Seyfi Oktay'dan ilginç Alevi isyanı
Abone olEski Adalet Bakanı Oktay, kendisiyle ilgili ortaya atılan iddialara sert çıktı. Oktay'a göre bunların hepsinin nedeni Alevi olması!
Eski Adalet Bakanı Seyfi Oktay, bir kısım medya
tarafından kendisine yönelik linç uygulaması yapıldığını öne sürdü.
"Bu çevreler, geçmişte de mezhebimden rahatsız olduklarını açıkça
belirtiyorlardı" diyen Oktay, "Bir Alevi'nin Adalet Bakanlığı'na
atanmasını şaşkınlıkla karşılamışlar ve asla hazmedememişlerdi.

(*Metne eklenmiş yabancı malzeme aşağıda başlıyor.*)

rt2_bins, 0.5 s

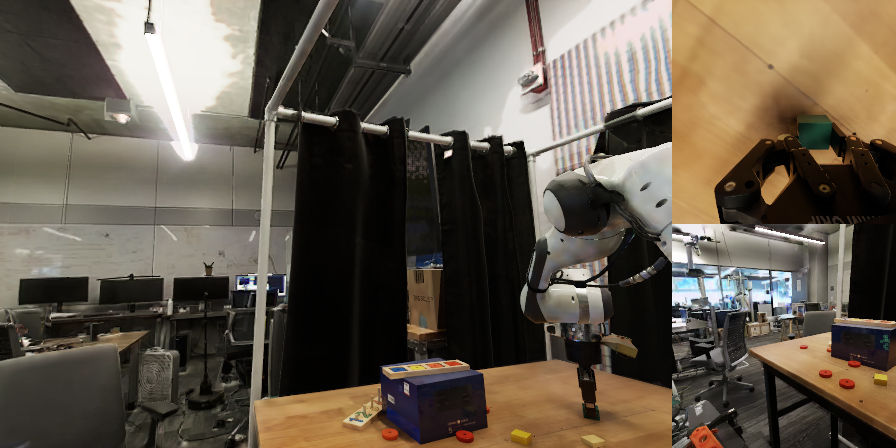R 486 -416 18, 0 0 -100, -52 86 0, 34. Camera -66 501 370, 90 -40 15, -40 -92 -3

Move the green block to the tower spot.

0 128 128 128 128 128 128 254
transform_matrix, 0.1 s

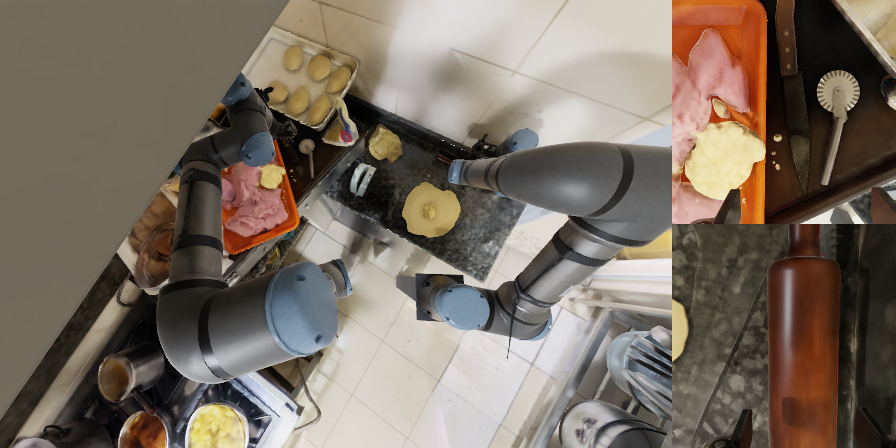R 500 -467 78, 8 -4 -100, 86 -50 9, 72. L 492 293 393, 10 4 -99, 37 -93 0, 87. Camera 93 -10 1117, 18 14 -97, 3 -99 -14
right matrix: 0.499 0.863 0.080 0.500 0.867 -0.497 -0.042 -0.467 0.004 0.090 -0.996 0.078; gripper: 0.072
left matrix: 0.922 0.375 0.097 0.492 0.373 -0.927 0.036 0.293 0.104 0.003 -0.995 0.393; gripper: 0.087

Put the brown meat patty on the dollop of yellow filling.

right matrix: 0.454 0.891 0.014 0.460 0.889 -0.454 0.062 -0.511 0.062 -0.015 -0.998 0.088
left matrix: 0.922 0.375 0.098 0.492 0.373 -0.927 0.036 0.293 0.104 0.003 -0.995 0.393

Hele hele Alevi inançlı bir gencin hakim ve savcı olmasını dünyanın
sonu gelmiş gibi değerlendiriyorlardı" ifadesini
kullandı.
Hakkındaki soruşturmanın gizli evraklarının gazete manşetlerine ve
televizyon ekranlarına taşındığını ve yargısız infaz yapıldığını
iddia eden Oktay, bakanlığı döneminde de aynı çevrelerce linç
hareketine maruz kaldığını savundu.
"Ben bakanlıktan ayrılalı 16 yıl, siyasetten ayrılalı ise 10 yıl
oldu" diyen Oktay, açıklamasında şunları kaydetti:
"Bakanlığım döneminde demokratik, laik ve hukuk devletine, hukukun
üstünlüğüne, özgürlükçü sisteme ve özellikle yargı bağımsızlığına,
adil yargılanma hakkına yaptığım ve yapmaya çalıştığım katkılar,
tarihe mal oldu. Sistemin demokratik değişim ve dönüşümünü o zaman
da kabullenememişlerdi. Bu çevreler, geçmişte de mezhebimden
rahatsız olduklarını açıkça belirtiyorlardı. Bir Alevi'nin Adalet
Bakanlığı'na atanmasını şaşkınlıkla karşılamışlar ve asla
hazmedememişlerdi. Hele hele Alevi inançlı bir gencin hakim ve
savcı olmasını dünyanın sonu gelmiş gibi değerlendiriyorlardı.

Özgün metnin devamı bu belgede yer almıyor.